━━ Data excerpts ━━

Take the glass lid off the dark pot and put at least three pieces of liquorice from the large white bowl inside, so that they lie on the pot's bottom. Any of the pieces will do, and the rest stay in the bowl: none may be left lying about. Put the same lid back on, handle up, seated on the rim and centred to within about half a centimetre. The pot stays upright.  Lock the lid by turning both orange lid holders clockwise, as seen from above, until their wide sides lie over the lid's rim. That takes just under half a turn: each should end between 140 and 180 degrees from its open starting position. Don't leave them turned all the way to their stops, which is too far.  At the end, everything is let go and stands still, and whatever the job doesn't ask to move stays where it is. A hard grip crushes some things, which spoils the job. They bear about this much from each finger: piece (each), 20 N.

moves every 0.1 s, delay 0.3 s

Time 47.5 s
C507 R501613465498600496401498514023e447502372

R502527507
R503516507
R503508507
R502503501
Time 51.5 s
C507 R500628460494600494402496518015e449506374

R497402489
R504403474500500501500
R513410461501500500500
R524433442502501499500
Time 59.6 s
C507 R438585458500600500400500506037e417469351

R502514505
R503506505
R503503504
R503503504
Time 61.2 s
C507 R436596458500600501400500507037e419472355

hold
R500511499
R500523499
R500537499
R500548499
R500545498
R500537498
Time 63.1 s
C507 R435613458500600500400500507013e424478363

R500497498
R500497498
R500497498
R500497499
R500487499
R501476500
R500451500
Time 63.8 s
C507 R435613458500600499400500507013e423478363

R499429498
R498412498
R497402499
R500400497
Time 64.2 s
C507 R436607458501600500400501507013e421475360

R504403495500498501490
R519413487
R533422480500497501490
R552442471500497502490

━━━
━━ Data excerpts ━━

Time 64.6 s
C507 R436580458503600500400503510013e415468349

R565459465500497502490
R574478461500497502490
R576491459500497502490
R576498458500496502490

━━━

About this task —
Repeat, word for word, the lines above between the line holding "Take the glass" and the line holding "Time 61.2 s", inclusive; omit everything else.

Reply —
Take the glass lid off the dark pot and put at least three pieces of liquorice from the large white bowl inside, so that they lie on the pot's bottom. Any of the pieces will do, and the rest stay in the bowl: none may be left lying about. Put the same lid back on, handle up, seated on the rim and centred to within about half a centimetre. The pot stays upright.  Lock the lid by turning both orange lid holders clockwise, as seen from above, until their wide sides lie over the lid's rim. That takes just under half a turn: each should end between 140 and 180 degrees from its open starting position. Don't leave them turned all the way to their stops, which is too far.  At the end, everything is let go and stands still, and whatever the job doesn't ask to move stays where it is. A hard grip crushes some things, which spoils the job. They bear about this much from each finger: piece (each), 20 N.

moves every 0.1 s, delay 0.3 s

Time 47.5 s
C507 R501613465498600496401498514023e447502372

R502527507
R503516507
R503508507
R502503501
Time 51.5 s
C507 R500628460494600494402496518015e449506374

R497402489
R504403474500500501500
R513410461501500500500
R524433442502501499500
Time 59.6 s
C507 R438585458500600500400500506037e417469351

R502514505
R503506505
R503503504
R503503504
Time 61.2 s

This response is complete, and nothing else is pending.